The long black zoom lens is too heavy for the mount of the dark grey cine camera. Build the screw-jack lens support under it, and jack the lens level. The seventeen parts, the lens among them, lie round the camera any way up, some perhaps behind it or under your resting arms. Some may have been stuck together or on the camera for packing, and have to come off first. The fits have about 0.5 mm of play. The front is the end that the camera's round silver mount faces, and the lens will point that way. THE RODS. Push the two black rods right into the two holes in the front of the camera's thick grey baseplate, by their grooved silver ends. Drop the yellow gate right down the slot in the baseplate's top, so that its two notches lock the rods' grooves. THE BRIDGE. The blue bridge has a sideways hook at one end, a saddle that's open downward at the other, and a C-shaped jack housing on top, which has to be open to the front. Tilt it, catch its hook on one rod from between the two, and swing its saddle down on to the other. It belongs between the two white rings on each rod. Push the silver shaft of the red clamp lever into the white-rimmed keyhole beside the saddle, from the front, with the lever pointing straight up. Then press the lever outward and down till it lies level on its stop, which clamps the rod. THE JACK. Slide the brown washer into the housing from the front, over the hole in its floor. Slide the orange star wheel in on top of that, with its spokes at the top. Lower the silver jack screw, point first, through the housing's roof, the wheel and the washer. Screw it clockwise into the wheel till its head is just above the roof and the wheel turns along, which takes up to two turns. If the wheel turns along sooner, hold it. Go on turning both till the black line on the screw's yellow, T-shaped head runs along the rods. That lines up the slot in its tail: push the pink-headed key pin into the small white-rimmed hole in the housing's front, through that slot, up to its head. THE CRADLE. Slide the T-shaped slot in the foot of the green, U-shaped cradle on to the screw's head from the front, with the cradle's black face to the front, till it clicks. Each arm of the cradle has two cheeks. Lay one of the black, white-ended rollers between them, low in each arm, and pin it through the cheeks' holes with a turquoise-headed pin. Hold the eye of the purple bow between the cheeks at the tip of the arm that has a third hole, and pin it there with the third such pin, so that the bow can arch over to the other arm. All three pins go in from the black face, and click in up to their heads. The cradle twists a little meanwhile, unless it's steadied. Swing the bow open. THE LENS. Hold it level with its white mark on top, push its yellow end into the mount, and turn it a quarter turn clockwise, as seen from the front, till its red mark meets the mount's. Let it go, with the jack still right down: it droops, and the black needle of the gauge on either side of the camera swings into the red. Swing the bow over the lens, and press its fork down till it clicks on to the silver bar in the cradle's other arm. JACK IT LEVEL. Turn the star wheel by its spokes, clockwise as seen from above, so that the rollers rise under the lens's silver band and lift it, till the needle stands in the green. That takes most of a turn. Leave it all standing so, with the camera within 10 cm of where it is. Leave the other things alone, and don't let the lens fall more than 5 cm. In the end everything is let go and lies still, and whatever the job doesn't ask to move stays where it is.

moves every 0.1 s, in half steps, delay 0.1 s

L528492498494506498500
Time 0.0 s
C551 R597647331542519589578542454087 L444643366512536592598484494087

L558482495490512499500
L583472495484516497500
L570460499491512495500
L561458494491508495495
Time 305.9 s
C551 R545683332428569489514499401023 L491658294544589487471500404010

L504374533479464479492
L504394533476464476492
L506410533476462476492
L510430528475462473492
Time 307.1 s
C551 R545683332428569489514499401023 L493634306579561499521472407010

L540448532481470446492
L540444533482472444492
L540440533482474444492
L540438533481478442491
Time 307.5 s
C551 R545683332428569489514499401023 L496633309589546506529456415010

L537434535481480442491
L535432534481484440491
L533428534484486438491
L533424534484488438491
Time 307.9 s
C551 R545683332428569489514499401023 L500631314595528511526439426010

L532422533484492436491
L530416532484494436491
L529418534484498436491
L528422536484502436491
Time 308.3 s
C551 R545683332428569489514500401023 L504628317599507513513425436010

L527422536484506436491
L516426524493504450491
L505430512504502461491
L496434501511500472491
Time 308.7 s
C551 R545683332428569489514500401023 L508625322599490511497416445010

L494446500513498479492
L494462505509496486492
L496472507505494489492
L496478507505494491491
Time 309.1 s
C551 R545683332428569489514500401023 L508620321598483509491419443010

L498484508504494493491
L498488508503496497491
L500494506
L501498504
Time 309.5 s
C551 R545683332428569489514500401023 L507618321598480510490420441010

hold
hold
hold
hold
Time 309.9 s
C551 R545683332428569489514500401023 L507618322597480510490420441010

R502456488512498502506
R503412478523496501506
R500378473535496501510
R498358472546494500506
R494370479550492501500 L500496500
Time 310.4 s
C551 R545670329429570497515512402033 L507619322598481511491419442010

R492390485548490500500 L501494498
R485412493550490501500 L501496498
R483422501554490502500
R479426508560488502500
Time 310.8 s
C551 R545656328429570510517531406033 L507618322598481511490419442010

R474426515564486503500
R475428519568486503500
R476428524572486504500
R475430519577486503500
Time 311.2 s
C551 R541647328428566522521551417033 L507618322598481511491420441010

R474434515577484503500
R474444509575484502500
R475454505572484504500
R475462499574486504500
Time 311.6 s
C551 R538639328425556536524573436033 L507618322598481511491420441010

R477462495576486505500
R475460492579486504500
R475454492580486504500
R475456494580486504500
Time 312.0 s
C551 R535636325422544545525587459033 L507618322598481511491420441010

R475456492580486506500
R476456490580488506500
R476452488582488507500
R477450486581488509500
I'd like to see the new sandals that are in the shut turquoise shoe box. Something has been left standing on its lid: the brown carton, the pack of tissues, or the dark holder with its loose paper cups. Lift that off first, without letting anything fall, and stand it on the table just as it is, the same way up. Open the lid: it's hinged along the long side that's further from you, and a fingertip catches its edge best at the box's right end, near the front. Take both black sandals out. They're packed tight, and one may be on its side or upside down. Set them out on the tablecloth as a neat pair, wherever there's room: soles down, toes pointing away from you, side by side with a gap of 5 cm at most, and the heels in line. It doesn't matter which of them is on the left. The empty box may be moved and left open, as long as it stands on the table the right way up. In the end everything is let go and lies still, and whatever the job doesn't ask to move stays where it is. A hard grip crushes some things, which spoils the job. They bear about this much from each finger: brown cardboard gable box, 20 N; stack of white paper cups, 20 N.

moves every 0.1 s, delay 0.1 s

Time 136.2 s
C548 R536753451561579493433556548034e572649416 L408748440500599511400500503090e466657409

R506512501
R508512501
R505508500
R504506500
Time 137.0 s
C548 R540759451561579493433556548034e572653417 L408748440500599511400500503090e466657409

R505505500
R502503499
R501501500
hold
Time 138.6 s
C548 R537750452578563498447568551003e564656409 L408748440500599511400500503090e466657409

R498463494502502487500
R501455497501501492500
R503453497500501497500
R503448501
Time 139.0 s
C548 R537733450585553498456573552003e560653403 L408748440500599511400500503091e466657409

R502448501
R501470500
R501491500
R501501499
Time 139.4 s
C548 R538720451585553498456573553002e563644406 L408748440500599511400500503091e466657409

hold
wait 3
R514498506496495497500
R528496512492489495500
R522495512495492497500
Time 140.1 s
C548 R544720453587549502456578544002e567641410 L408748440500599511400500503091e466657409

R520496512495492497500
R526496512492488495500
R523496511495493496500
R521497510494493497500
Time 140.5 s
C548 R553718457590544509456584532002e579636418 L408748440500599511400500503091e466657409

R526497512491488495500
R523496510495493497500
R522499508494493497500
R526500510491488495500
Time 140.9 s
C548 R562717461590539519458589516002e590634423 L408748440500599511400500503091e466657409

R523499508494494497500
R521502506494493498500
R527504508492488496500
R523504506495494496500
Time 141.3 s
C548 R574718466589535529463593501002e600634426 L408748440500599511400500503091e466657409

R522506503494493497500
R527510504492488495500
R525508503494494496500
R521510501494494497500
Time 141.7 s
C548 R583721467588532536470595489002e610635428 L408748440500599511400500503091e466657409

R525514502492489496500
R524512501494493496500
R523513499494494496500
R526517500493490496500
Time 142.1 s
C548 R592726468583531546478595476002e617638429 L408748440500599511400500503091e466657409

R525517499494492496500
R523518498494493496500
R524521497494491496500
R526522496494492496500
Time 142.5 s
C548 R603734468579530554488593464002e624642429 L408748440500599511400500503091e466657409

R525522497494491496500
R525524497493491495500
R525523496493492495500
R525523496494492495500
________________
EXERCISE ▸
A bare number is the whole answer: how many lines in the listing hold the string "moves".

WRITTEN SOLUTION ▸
2